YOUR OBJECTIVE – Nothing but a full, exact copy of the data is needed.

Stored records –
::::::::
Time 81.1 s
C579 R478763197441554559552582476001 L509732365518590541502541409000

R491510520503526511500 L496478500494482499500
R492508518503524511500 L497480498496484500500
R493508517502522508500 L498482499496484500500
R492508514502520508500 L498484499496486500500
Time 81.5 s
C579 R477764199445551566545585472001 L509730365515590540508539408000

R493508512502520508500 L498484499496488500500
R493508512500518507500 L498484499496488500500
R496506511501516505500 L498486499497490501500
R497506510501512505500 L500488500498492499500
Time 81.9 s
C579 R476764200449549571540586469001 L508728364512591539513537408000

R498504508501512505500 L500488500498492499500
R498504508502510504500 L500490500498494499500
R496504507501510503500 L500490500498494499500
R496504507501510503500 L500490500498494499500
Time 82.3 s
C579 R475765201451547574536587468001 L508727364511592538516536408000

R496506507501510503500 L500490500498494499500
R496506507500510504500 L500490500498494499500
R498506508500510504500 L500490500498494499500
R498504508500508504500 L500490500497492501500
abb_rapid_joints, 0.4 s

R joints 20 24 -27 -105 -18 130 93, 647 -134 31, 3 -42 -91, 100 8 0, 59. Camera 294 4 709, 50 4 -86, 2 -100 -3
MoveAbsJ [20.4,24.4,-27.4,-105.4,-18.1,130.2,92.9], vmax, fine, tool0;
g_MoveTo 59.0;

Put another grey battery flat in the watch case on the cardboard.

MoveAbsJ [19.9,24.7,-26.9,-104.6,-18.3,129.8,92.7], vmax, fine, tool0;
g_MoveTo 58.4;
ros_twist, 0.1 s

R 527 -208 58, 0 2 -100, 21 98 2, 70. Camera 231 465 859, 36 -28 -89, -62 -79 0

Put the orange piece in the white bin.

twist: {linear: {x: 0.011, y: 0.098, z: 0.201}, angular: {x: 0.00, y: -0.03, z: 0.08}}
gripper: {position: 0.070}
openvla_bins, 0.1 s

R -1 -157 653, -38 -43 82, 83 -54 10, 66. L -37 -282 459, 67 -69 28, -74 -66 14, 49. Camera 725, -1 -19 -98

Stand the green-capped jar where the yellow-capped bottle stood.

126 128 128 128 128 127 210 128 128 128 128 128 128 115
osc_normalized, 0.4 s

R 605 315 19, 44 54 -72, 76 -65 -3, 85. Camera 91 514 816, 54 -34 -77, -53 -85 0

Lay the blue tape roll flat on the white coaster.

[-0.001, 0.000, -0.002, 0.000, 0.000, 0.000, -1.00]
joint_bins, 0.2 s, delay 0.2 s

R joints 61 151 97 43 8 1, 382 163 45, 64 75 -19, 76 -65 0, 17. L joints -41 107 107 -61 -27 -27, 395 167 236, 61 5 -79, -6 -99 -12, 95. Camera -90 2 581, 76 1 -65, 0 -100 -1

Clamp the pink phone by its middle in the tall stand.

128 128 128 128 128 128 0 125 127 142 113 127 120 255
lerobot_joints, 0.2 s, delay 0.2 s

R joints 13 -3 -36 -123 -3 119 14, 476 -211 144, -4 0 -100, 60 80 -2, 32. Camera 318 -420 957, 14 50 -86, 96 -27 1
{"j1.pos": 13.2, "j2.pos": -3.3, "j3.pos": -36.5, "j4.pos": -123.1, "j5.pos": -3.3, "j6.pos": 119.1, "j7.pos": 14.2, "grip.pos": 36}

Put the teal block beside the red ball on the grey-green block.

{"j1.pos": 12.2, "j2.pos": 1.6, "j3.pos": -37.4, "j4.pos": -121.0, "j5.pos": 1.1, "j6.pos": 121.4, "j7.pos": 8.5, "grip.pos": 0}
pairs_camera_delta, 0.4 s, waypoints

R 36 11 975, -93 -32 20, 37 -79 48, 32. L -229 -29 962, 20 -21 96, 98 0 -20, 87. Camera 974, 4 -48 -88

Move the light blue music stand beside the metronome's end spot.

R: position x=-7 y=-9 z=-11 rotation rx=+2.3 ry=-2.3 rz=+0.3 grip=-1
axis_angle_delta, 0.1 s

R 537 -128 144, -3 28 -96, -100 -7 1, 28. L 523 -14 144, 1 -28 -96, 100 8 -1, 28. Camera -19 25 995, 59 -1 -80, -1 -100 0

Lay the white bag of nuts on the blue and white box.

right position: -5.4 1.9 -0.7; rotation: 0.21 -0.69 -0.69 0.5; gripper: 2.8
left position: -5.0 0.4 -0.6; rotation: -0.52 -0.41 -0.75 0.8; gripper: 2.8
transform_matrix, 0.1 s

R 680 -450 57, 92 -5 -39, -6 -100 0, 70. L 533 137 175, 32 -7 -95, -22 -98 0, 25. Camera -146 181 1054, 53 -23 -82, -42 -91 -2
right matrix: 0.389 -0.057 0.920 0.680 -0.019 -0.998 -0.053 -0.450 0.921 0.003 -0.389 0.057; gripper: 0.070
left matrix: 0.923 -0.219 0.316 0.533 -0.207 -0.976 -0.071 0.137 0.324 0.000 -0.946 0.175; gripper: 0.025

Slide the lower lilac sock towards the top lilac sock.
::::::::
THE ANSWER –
Time 81.1 s
C579 R478763197441554559552582476001 L509732365518590541502541409000

R491510520503526511500 L496478500494482499500
R492508518503524511500 L497480498496484500500
R493508517502522508500 L498482499496484500500
R492508514502520508500 L498484499496486500500
Time 81.5 s
C579 R477764199445551566545585472001 L509730365515590540508539408000

R493508512502520508500 L498484499496488500500
R493508512500518507500 L498484499496488500500
R496506511501516505500 L498486499497490501500
R497506510501512505500 L500488500498492499500
Time 81.9 s
C579 R476764200449549571540586469001 L508728364512591539513537408000

R498504508501512505500 L500488500498492499500
R498504508502510504500 L500490500498494499500
R496504507501510503500 L500490500498494499500
R496504507501510503500 L500490500498494499500
Time 82.3 s
C579 R475765201451547574536587468001 L508727364511592538516536408000

R496506507501510503500 L500490500498494499500
R496506507500510504500 L500490500498494499500
R498506508500510504500 L500490500498494499500
R498504508500508504500 L500490500497492501500
abb_rapid_joints, 0.4 s

R joints 20 24 -27 -105 -18 130 93, 647 -134 31, 3 -42 -91, 100 8 0, 59. Camera 294 4 709, 50 4 -86, 2 -100 -3
MoveAbsJ [20.4,24.4,-27.4,-105.4,-18.1,130.2,92.9], vmax, fine, tool0;
g_MoveTo 59.0;

Put another grey battery flat in the watch case on the cardboard.

MoveAbsJ [19.9,24.7,-26.9,-104.6,-18.3,129.8,92.7], vmax, fine, tool0;
g_MoveTo 58.4;
ros_twist, 0.1 s

R 527 -208 58, 0 2 -100, 21 98 2, 70. Camera 231 465 859, 36 -28 -89, -62 -79 0

Put the orange piece in the white bin.

twist: {linear: {x: 0.011, y: 0.098, z: 0.201}, angular: {x: 0.00, y: -0.03, z: 0.08}}
gripper: {position: 0.070}
openvla_bins, 0.1 s

R -1 -157 653, -38 -43 82, 83 -54 10, 66. L -37 -282 459, 67 -69 28, -74 -66 14, 49. Camera 725, -1 -19 -98

Stand the green-capped jar where the yellow-capped bottle stood.

126 128 128 128 128 127 210 128 128 128 128 128 128 115
osc_normalized, 0.4 s

R 605 315 19, 44 54 -72, 76 -65 -3, 85. Camera 91 514 816, 54 -34 -77, -53 -85 0

Lay the blue tape roll flat on the white coaster.

[-0.001, 0.000, -0.002, 0.000, 0.000, 0.000, -1.00]
joint_bins, 0.2 s, delay 0.2 s

R joints 61 151 97 43 8 1, 382 163 45, 64 75 -19, 76 -65 0, 17. L joints -41 107 107 -61 -27 -27, 395 167 236, 61 5 -79, -6 -99 -12, 95. Camera -90 2 581, 76 1 -65, 0 -100 -1

Clamp the pink phone by its middle in the tall stand.

128 128 128 128 128 128 0 125 127 142 113 127 120 255
lerobot_joints, 0.2 s, delay 0.2 s

R joints 13 -3 -36 -123 -3 119 14, 476 -211 144, -4 0 -100, 60 80 -2, 32. Camera 318 -420 957, 14 50 -86, 96 -27 1
{"j1.pos": 13.2, "j2.pos": -3.3, "j3.pos": -36.5, "j4.pos": -123.1, "j5.pos": -3.3, "j6.pos": 119.1, "j7.pos": 14.2, "grip.pos": 36}

Put the teal block beside the red ball on the grey-green block.

{"j1.pos": 12.2, "j2.pos": 1.6, "j3.pos": -37.4, "j4.pos": -121.0, "j5.pos": 1.1, "j6.pos": 121.4, "j7.pos": 8.5, "grip.pos": 0}
pairs_camera_delta, 0.4 s, waypoints

R 36 11 975, -93 -32 20, 37 -79 48, 32. L -229 -29 962, 20 -21 96, 98 0 -20, 87. Camera 974, 4 -48 -88

Move the light blue music stand beside the metronome's end spot.

R: position x=-7 y=-9 z=-11 rotation rx=+2.3 ry=-2.3 rz=+0.3 grip=-1
axis_angle_delta, 0.1 s

R 537 -128 144, -3 28 -96, -100 -7 1, 28. L 523 -14 144, 1 -28 -96, 100 8 -1, 28. Camera -19 25 995, 59 -1 -80, -1 -100 0

Lay the white bag of nuts on the blue and white box.

right position: -5.4 1.9 -0.7; rotation: 0.21 -0.69 -0.69 0.5; gripper: 2.8
left position: -5.0 0.4 -0.6; rotation: -0.52 -0.41 -0.75 0.8; gripper: 2.8
transform_matrix, 0.1 s

R 680 -450 57, 92 -5 -39, -6 -100 0, 70. L 533 137 175, 32 -7 -95, -22 -98 0, 25. Camera -146 181 1054, 53 -23 -82, -42 -91 -2
right matrix: 0.389 -0.057 0.920 0.680 -0.019 -0.998 -0.053 -0.450 0.921 0.003 -0.389 0.057; gripper: 0.070
left matrix: 0.923 -0.219 0.316 0.533 -0.207 -0.976 -0.071 0.137 0.324 0.000 -0.946 0.175; gripper: 0.025

Slide the lower lilac sock towards the top lilac sock.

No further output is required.